Compounds DAF and HF were obtained as amorphous yellow powders and their molecular formulas were determined to be C32H22O10 (m/z 565.22 [M-H]-) and C33H24O10 (m/z 580.13 [M-H]-) by ESIMS. The IR, UV, 1H and 13C NMR spectra indicated that both DAF and HF possess [3′→8″]-biflavonoids as AF and PF. Comparing the 1H and 13C NMR spectra of DAF and HF with those of compound PF, the additional methoxyl group (δ(C) 55.8) at C-7 in DAF and two methoxyl group at C-7 and C-7′′ (δ(C) 56.4 and 55.8) in HF were inferred. The assignments of compounds DAF and HF were further established by 1D-and 2D NMR experiments, including 1H-1H COSY, HSQC, and HMBC. On the basis of above observations and comparison with related reports (Roy, 1987), compounds DAF and HF were determined to be II-4",I-7-dimethoxyamentoflavone and feveaflavone, respectively.

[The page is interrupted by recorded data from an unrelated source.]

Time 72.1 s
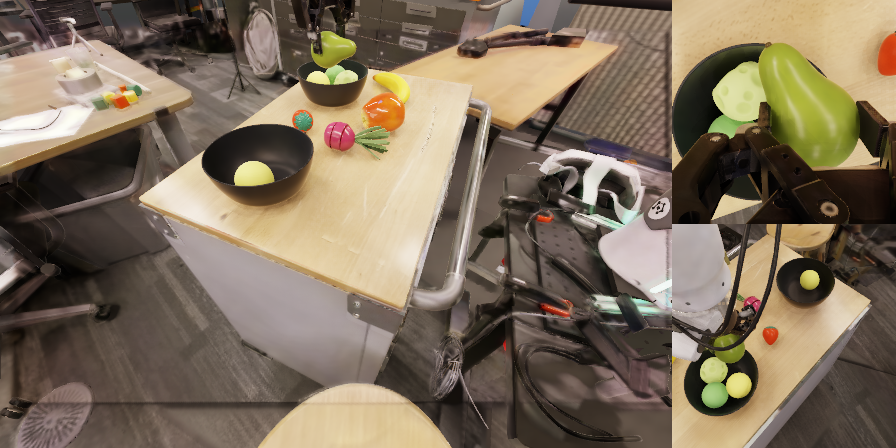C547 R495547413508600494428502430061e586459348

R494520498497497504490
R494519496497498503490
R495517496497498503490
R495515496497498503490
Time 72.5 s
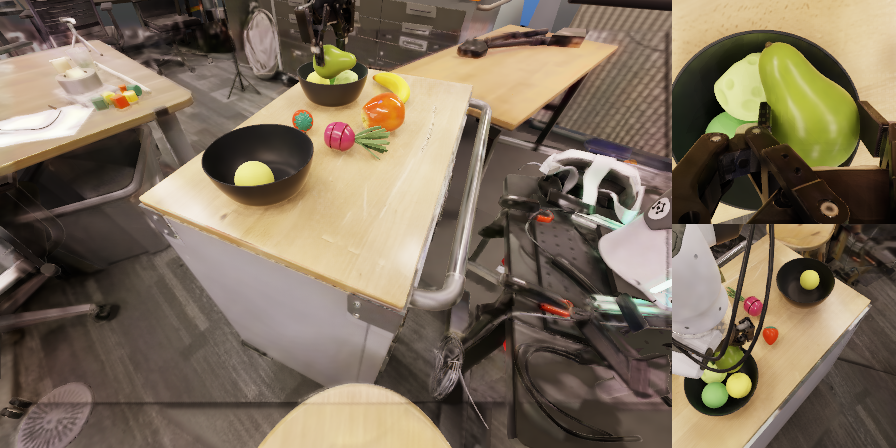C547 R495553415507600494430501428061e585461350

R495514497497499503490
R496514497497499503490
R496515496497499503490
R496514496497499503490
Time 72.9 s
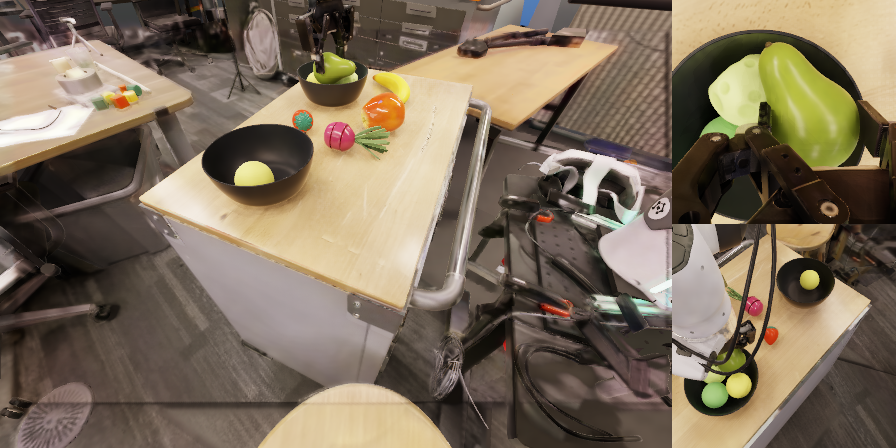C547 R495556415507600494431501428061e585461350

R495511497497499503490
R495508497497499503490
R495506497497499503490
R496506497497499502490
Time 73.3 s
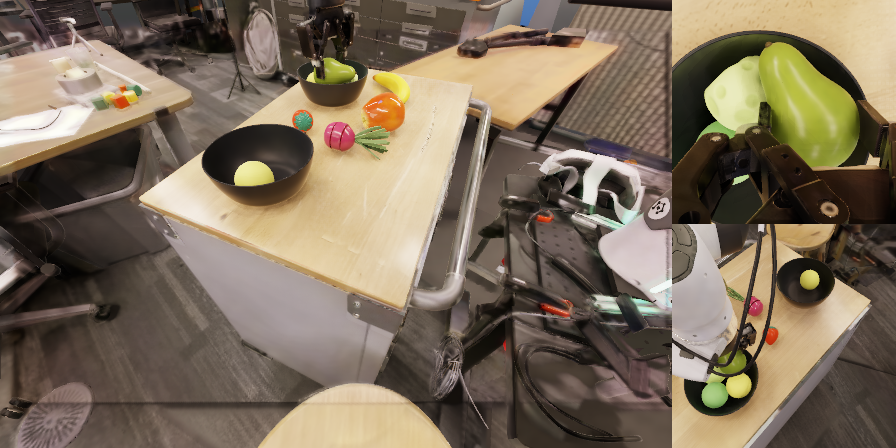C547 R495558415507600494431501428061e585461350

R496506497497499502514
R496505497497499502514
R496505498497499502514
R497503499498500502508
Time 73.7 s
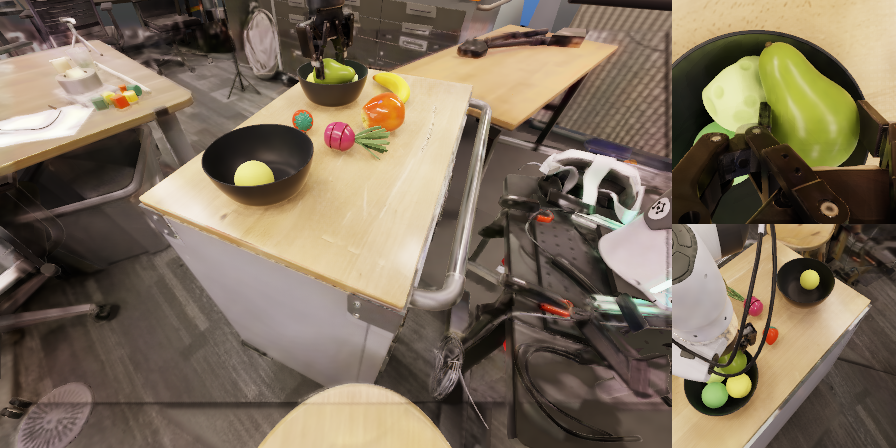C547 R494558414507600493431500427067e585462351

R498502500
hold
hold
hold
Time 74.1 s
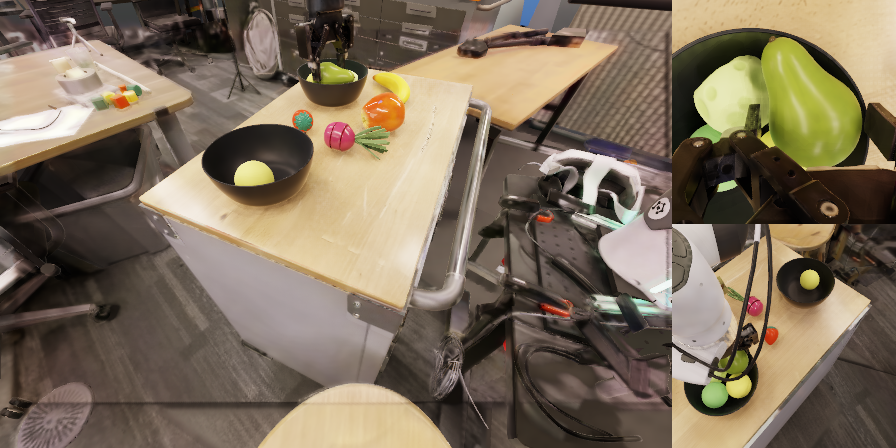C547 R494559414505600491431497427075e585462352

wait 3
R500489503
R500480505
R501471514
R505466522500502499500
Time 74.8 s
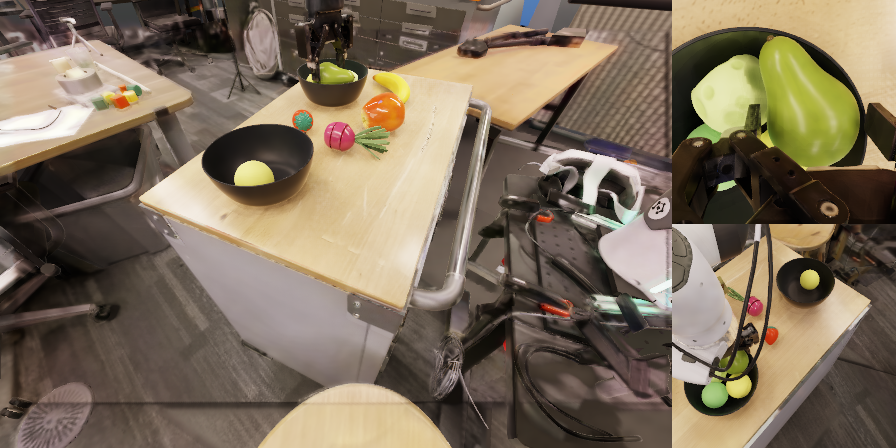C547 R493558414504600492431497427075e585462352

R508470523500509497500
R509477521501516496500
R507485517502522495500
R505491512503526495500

Inhibition of Growth on Cancer Cell Lines by [3′→8″]-biflavonoids

We utilized MTT assay for a three-day course to study the inhibition of cell viability on four cancer cell lines KB, DLD, MCF-7 and HEp-2 by treatment of four naturally occurring [3′→8″]-biflavonoids, compounds AF, HF, DAF and PF. At the dosage of 20 µg/mL, compounds DAF and PF showed moderated anti-proliferative activity against MCF-7 and HEp-2 cell lines, but compounds AF and HF were invalid. As shown in Table 2, the growth inhibitions of compound PF exhibited slightly stronger than DAF. Moreover, by a dose-dependent manner in the growth inhibitions of compounds DAF and PF were more potent on MCF-7 cell line, than that on HEp-2 cells. To make clear the growth inhibitions on MCF-7 cells resulting from growth arrest or apoptosis, we designed some experiments for the analysis of cell cycle in the next step.

Table 2

The cytotoxicity of DAF, PF, and fractions on tumor cell lines.

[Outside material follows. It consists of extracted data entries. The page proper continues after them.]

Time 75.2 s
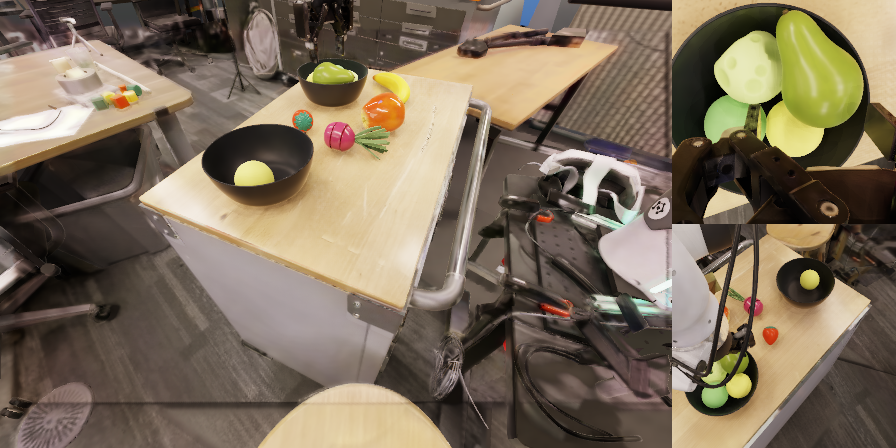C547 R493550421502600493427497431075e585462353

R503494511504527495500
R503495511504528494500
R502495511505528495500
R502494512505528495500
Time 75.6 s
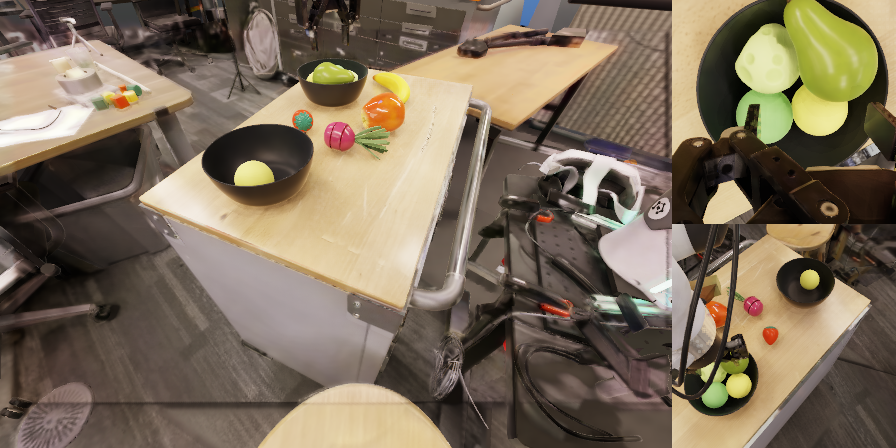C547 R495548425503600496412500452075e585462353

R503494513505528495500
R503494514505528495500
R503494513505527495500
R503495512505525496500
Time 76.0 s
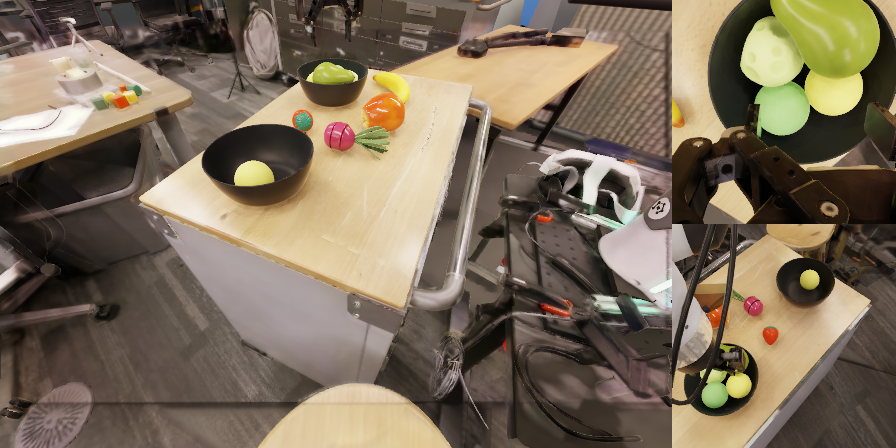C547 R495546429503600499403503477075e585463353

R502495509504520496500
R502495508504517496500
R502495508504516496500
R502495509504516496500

Growth Arrest and Cell Death Induced by DAF and PF on MCF-7 Cells

To study the alterations of cell cycle on MCF-7 cells induced by DAF and PF, we utilized flow cytometry and the propidium iodide staining method. To analyze the sub-G1 area and the portion of S-phase, compounds DAF and PF (40 µg/mL, 24 hr) significantly induced about 10 folds of cell deaths and growth arrest in S-phase than the control group (Figure 3). The findings suggested that compounds DAF and PF were possible to possess two strategies to develop into anti-tumor drugs, which were directly cancer-killing or a good agent for a combined therapy.

Figure 3

Flow cytometric analysis of the cell distributions of MCF-7 cells. Cells were treated with of compounds DAF and PF (20 or 40 g/mL) for 24 hr. Data were expressed as means ± SD (n = 3). * Significantly different (p < 0.05) versus the negative control (without any treatment).

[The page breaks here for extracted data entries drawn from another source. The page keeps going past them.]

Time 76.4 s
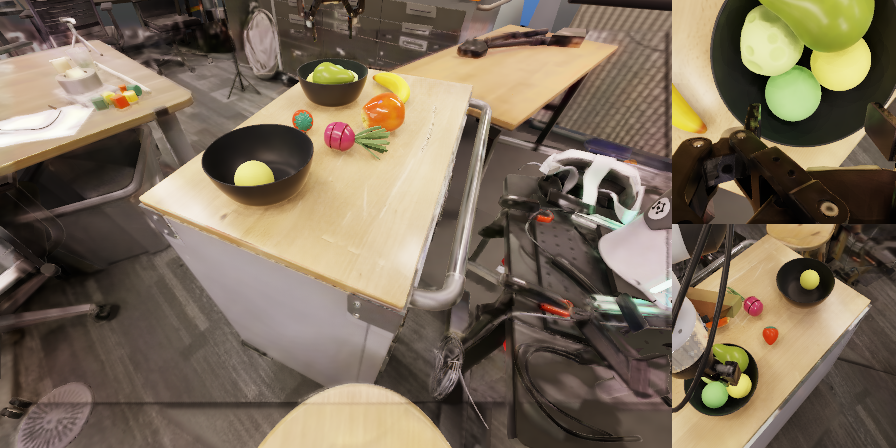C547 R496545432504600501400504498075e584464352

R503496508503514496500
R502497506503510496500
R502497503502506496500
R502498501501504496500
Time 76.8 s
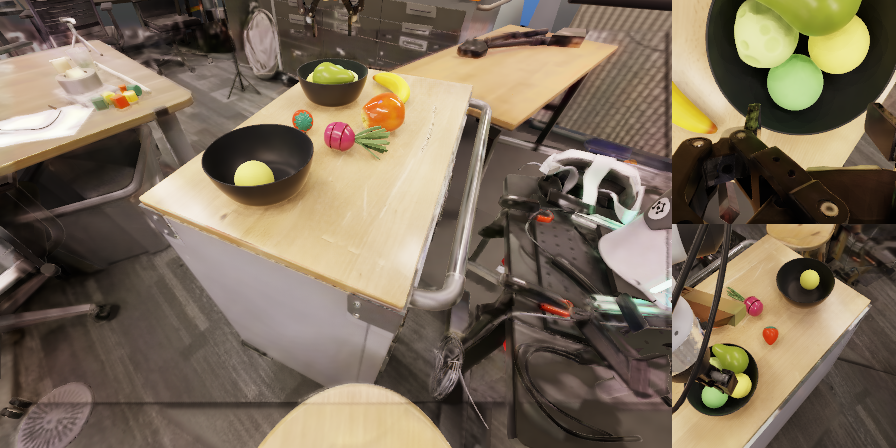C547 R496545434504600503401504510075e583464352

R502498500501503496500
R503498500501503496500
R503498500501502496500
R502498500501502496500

Inhibition on Topoisomerase І by DAF and PF

To explore the target of compounds DAF and PF, we used both of them and CPT for a standard Topoisomerase І inhibitory assay (Figure 4). Compounds DAF and PF showed a moderated inhibition against Topoisomerase І (IC50 = 42.41 and 65.98 µg/mL, respectively). The correlations between the inhibition of Topoisomerase І (IC50 = ca 40 ~ 70 µg/mL) and the inhibition of the growth on MCF-7 cells (IC50 = ca 20 ~ 40 µg/mL), suggested that Topoisomerase І would be one of the targets for the cytotoxic DAF and PF. This finding also supported the growth arrest in S-phase induced by compounds DAF and PF, may possibly result from the inhibition of Topoisomerase І.

Figure 4

Topoisomerase I inhibitory activities of compounds DAF and PF.

Conclusions

In summary, four naturally occurring [3′→8″]-biflavonoids, amenotoflavone (AF), podocaepus flavone-A (PF), II-4″,I-7-dimethoxyamentoflavone (DAF), and heveaflavone (HF) have been successfully isolated by bioassay-guided fractionation and identified by spectroscopic data from the EtOH extract of Taiwanese endemic plant, Podocarpus nakaii Hayata. Among them, compounds PF and DAF were proven to have significant cytotoxicity against KB, MCF-7, DLD, and HEp-2 tumor cell lines and may induce MCF-7 cell apoptosis in a dose-dependent manner via mainly sub-G1/S phase arrest. S phase arrest on apoptosis pathway is a common hallmark induced by DNA topoisomerase I inhibitor; therefore, both PF and DAF were also demonstrated to possess moderate DNA topoisomerase I inhibitory activities in this report.